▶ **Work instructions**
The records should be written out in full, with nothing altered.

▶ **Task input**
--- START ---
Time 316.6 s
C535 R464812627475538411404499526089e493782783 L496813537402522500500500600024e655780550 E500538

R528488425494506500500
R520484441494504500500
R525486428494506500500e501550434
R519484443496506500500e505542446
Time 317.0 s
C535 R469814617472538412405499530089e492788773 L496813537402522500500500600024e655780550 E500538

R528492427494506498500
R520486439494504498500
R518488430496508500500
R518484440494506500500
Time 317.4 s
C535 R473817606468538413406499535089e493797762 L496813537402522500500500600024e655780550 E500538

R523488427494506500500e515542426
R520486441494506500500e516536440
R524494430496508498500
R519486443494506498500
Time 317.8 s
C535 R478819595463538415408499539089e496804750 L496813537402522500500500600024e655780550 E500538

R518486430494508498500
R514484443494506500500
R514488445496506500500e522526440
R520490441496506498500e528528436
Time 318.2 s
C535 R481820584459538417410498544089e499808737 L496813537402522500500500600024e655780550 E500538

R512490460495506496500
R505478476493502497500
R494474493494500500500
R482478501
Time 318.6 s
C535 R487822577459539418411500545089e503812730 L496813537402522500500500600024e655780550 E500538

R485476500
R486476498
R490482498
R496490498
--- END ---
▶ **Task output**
Time 316.6 s
C535 R464812627475538411404499526089e493782783 L496813537402522500500500600024e655780550 E500538

R528488425494506500500
R520484441494504500500
R525486428494506500500e501550434
R519484443496506500500e505542446
Time 317.0 s
C535 R469814617472538412405499530089e492788773 L496813537402522500500500600024e655780550 E500538

R528492427494506498500
R520486439494504498500
R518488430496508500500
R518484440494506500500
Time 317.4 s
C535 R473817606468538413406499535089e493797762 L496813537402522500500500600024e655780550 E500538

R523488427494506500500e515542426
R520486441494506500500e516536440
R524494430496508498500
R519486443494506498500
Time 317.8 s
C535 R478819595463538415408499539089e496804750 L496813537402522500500500600024e655780550 E500538

R518486430494508498500
R514484443494506500500
R514488445496506500500e522526440
R520490441496506498500e528528436
Time 318.2 s
C535 R481820584459538417410498544089e499808737 L496813537402522500500500600024e655780550 E500538

R512490460495506496500
R505478476493502497500
R494474493494500500500
R482478501
Time 318.6 s
C535 R487822577459539418411500545089e503812730 L496813537402522500500500600024e655780550 E500538

R485476500
R486476498
R490482498
R496490498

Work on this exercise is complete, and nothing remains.